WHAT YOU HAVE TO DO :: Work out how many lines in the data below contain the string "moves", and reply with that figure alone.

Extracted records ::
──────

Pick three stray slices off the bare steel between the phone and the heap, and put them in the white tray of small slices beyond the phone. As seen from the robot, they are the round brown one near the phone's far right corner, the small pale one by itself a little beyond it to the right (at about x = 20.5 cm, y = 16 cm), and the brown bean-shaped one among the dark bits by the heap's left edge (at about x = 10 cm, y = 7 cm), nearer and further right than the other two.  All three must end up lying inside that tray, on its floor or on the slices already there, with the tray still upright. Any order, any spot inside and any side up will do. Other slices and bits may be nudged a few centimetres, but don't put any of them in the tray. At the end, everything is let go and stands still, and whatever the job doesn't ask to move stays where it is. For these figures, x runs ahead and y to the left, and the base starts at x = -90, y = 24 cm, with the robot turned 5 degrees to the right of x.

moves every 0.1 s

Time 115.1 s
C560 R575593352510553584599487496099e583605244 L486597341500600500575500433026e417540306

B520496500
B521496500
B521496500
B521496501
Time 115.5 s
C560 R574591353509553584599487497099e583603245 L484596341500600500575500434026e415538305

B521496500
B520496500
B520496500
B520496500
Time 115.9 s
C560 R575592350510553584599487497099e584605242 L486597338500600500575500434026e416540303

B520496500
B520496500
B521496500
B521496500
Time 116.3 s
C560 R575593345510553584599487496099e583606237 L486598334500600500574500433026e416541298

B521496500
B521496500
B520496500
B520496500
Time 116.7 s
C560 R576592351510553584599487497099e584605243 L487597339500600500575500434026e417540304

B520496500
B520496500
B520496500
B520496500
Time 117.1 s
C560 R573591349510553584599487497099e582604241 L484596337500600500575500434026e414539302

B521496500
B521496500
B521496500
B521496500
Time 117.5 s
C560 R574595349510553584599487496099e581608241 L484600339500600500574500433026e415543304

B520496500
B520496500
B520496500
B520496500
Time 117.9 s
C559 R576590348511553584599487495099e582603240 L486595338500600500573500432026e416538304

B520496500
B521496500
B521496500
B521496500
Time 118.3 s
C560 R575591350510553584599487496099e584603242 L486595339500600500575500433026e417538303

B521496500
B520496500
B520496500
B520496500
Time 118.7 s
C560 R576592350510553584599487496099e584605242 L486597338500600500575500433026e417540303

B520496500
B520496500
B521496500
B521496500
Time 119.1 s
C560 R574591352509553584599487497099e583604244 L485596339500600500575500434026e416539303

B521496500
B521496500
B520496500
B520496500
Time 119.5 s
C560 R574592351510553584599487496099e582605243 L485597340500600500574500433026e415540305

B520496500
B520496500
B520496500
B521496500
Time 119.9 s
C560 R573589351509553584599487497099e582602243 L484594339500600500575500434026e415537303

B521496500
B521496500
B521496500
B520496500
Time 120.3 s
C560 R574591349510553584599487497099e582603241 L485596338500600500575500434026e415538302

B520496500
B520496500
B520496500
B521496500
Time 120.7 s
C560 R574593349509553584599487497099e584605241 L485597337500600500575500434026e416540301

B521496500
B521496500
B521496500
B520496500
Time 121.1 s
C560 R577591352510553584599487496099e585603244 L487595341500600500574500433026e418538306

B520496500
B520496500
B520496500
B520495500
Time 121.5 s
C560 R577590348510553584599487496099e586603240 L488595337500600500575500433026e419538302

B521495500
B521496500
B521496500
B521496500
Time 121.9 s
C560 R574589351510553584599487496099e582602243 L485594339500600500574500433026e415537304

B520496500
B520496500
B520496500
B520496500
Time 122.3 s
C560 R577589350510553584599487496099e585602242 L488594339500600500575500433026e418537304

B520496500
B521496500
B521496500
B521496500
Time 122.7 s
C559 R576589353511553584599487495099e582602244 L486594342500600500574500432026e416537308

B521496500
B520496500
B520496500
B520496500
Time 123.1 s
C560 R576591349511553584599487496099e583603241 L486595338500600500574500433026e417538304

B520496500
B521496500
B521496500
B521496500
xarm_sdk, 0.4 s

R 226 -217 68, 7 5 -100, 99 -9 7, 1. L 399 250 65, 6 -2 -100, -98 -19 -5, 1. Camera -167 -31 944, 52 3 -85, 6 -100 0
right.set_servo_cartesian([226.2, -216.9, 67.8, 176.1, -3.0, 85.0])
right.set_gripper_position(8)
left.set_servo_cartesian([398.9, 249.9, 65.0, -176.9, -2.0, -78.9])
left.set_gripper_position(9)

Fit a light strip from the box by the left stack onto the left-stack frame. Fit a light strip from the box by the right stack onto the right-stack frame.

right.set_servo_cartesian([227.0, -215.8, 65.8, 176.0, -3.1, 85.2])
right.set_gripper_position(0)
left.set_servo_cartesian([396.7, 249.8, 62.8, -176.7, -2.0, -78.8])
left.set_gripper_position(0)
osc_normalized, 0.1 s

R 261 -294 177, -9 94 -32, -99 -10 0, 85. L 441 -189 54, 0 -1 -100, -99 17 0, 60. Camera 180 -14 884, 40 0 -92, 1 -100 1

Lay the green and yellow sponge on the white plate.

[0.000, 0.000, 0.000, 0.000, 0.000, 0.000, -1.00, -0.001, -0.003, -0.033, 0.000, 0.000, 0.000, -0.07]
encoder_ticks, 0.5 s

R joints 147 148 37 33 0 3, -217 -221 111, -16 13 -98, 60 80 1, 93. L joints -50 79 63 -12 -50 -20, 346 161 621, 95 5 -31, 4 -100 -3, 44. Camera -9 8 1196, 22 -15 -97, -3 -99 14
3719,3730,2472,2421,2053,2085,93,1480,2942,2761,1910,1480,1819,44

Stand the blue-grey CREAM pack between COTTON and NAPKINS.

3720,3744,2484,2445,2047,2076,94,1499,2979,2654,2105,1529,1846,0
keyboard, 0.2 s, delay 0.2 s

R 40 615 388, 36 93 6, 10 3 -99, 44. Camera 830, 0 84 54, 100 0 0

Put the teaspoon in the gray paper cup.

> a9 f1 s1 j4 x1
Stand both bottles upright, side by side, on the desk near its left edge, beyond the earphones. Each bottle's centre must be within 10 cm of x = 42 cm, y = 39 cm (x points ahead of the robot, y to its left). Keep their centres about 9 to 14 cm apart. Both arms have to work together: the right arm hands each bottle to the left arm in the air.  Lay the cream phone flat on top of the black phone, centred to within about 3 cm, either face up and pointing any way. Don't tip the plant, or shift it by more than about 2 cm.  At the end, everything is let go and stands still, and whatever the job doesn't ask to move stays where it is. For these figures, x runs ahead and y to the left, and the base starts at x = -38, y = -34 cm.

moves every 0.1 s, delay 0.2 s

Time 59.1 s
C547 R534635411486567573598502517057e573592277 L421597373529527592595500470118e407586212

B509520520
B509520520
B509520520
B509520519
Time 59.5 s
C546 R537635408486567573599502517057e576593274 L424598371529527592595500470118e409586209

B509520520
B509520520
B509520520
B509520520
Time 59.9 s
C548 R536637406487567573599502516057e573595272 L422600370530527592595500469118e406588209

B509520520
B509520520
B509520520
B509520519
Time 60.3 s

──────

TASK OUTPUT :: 2